We all know that if we eat more calories than we use, the excess will be stored on our body. That being said, most of us who are trying to rid ourselves of the excess use a method or strategy to limit our total calorie intake.
I've adopted the "intuitive" style of eating. I've mentioned the book Intuitive Eating which I encourage everyone to read regardless of your weight loss method. I think you'll find it can assist most any diet plan. I'd been counting calories and was having difficulty on some days staying in my generous calorie range because, well, I love to eat. Having a daily average calorie intake was a target to shoot for, but in and of itself, was not limiting. And, I found on my "less hungry" days, I was eating up to my allowance, even though I wasn't really hungry. Enter IE. Learning how to recognize real hunger and stopping when my stomach was full made me less dependent on discipline and will power because I was getting back in touch with my physical needs and trusting my body to assist me in my effort. All those years of overeating set me up to habitually overeat.

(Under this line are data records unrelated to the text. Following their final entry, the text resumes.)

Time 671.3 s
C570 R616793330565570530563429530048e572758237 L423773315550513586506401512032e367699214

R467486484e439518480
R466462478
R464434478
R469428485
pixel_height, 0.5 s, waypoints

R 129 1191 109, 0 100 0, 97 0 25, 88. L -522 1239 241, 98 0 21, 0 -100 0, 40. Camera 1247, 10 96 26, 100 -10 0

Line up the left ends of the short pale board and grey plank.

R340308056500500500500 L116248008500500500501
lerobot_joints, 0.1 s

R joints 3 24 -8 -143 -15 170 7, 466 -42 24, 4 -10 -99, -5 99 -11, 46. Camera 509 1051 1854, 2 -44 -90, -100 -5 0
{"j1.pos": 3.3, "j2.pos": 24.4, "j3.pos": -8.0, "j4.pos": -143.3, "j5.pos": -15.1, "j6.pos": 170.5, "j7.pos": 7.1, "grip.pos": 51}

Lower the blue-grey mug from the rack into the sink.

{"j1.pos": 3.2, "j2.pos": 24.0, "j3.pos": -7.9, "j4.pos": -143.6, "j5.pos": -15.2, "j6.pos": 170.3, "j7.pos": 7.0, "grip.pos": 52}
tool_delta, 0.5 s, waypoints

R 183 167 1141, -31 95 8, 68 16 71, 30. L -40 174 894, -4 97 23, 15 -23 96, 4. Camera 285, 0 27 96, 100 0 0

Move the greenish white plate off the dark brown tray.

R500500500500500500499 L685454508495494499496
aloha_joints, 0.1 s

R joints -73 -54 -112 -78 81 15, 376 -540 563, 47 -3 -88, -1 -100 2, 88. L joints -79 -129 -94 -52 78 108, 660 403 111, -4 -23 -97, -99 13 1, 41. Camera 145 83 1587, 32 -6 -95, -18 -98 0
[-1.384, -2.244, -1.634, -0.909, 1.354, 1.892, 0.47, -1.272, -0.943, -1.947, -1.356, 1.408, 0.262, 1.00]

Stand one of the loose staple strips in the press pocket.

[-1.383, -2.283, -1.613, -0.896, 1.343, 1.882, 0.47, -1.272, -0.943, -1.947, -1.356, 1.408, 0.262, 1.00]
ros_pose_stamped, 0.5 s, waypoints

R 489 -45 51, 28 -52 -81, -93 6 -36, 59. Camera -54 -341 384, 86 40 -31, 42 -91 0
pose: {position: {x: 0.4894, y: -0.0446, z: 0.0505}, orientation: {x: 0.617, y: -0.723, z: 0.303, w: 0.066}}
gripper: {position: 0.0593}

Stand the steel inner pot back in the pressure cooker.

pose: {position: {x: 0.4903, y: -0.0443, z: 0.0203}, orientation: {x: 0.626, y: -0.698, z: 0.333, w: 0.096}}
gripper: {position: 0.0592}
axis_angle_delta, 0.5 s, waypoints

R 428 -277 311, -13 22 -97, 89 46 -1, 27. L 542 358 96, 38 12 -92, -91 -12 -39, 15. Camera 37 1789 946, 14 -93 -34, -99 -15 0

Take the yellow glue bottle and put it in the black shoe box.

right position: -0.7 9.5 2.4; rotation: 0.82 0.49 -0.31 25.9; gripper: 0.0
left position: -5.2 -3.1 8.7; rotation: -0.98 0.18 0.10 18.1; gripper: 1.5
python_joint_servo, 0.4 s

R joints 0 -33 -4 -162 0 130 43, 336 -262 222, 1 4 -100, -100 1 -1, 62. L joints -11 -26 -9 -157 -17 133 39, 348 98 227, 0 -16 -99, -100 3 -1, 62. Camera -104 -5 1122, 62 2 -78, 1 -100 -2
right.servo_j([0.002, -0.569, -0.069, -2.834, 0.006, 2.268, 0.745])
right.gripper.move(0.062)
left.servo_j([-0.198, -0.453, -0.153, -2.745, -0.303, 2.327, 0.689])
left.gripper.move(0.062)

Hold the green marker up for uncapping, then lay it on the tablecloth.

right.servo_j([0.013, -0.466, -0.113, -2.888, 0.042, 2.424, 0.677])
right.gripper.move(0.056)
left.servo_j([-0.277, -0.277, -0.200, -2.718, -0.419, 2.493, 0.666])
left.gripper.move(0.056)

So, while I am no longer counting calories, I still measure calorie dense foods when I'm at home. One of the principals of IE is to make choices that promote health. (Some might get the idea that IE is all about just eating all the junk you want without limits. It most assuredly is not.) But even healthy foods can make you fat if overeaten.
Because it's calorie dense I limit myself to two slices of bacon. I can thoroughly enjoy the delicious salty crisp smokiness of it and still lose weight. And peanut butter--I love it, and though it is high in fat, it is a good fat. But it too is calorie dense, so I measure my portion of it.
But, and here is the point of this post, measures must be accurate to be of any benefit. All too often I've found sizable discrepancies when switching form volume to weight measurements. That's why I'm referring you to this video: Eye Opening" Fat Loss Secret" Video . (Scroll down--the video is toward the end of the blog post.)
Several years ago I purchased a digital scale and have found it indispensable in the kitchen. Whether I'm baking or measuring a portion of potato chips, peanut butter, cereal and the like, it saves time, saves using multiple measuring utensils, and I can rest assured that the portion I've measured will be the number of calories I desire to intake of a particular food.
I purchased my digital food scale at Wal-mart a couple years ago--it cost around $20.00. I've seen them at Bed, Bath and Beyond too. Be sure to get one that measures grams as well as ounces. One that can "subtract" is nice too, though mine doesn't have that feature.
The scale is especially handy when baking...you can measure your food right in the mixing bowl (you "zero it out" the previous amount, then add the next ingredient)--no measuring cups to wash up. I find it indispensable in the kitchen.